Strona główna - Opis przypadku - Bram Brouwers


Historia sukcesu gminy Laarbeek
Wiele gmin zachęca lokalne firmy do angażowania się w przedsiębiorczość społeczną. W Laarbeek idą jeszcze dalej. Zatrudniając nie mniej niż sześciu pracowników za pośrednictwem Senzer, gmina sama daje dobry przykład. Bram Brouwers, kierownik działu operacyjnego: "Tutaj tworzymy przyjemne miejsce pracy dla wszystkich".
Zastanawiasz się, jak inkluzywność działa w Twojej firmie?
Po latach pracy w różnych gminach Bram rozpoczął pracę w Laarbeek prawie rok temu. "Byłem zaskoczony liczbą pracowników zatrudnionych tutaj przez Senzer. To mówi coś o naszej kulturze. Jako gmina zachęcamy organizacje do prowadzenia działalności społecznej. Ale sami też dajemy dobry przykład. Przedsiębiorczość społeczna wymaga czasu i być może trochę cierpliwości, ale w zamian otrzymujemy bardzo zmotywowanych i lojalnych pracowników".
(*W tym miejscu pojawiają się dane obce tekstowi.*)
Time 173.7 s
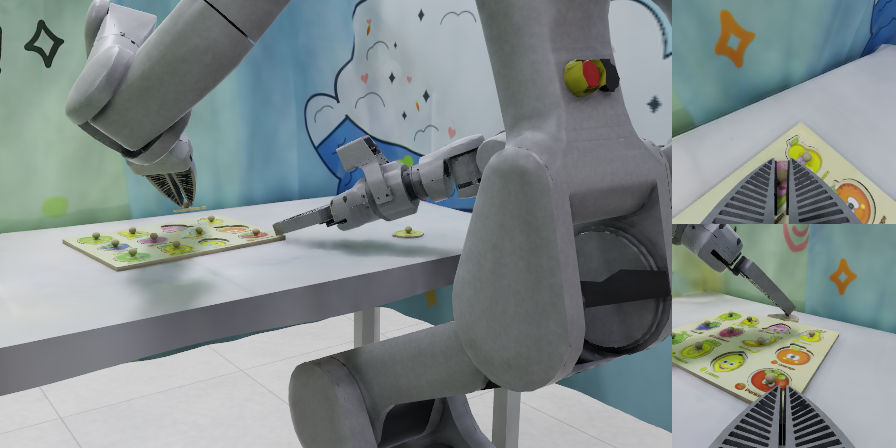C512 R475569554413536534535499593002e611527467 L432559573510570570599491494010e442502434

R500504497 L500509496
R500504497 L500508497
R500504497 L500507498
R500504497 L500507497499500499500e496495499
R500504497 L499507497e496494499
Wszystko ułożyło się na swoim miejscu
Chiel Salet i Ine Fransen to dwie z tych pracownic. Rozpoczęły pracę w gminie Laarbeek w 2017 r. za pośrednictwem firmy Senzer. Chiel jako posłaniec, Ine jako finansowa asystentka administracyjna. Chiel: "Testy zawodowe wykazały, że pomaganie ludziom mi odpowiada. Kiedy zaczęłam pracę jako posłaniec w gminie Laarbeek, wszystko się ułożyło. Tutaj wspieram kolegów w kwestiach technicznych, logistycznych lub związanych z obiektem. Na przykład przygotowuję kawę lub pomagam przy drukarce, która nie działa prawidłowo". Tę pracę poprzedziły długie poszukiwania, które nie zawsze były łatwe. Ukończyłem studia projektowe, ale kiedy zacząłem pracować, utknąłem. Po kilku wędrówkach zacząłem w Senzer. Tam zobaczyli, co naprawdę mi odpowiada: zaproponowali mi stanowisko posłańca w gminie Laarbeek. Sam nigdy nie szukałem takiej pracy. Jestem bardzo zadowolony z obrotu spraw. W międzyczasie Chiel została oficjalnie zatrudniona przez gminę Laarbeek. "Myślę, że to świetny krok. Nadszedł czas, aby zamknąć rozdział Senzera".
Większa pewność siebie
Ine pracuje za pośrednictwem Senzera w gminie Laarbeek i jest prowadzona przez trenera pracy Josa Kerkhofa. "Na przykład nie radzę sobie zbyt dobrze ze zmianami. Omawiam je wtedy z Josem". Jest również zadowolona z pomocy swoich bezpośrednich współpracowników. "Na początku zastanawiałam się: czy mogę wykonywać tę pracę w gminie? Przez rok nie miałam pracy, co nie było dobre dla mojej pewności siebie. Od tamtej pory nie czuję się już tak niepewnie. Bardzo się rozwinąłem. Przyczyniła się do tego pomoc, jaką otrzymałem od moich kolegów". Jos dodaje: "Historie sukcesu zależą od tego, jak nasi pracownicy są nadzorowani w miejscu pracy. W gminie Laarbeek przywiązuje się do tego dużą wagę. Jeśli nie mogą sobie z tym poradzić, służę pomocą. Wystarczy, że zadzwonią, a ja pomyślę razem z nimi".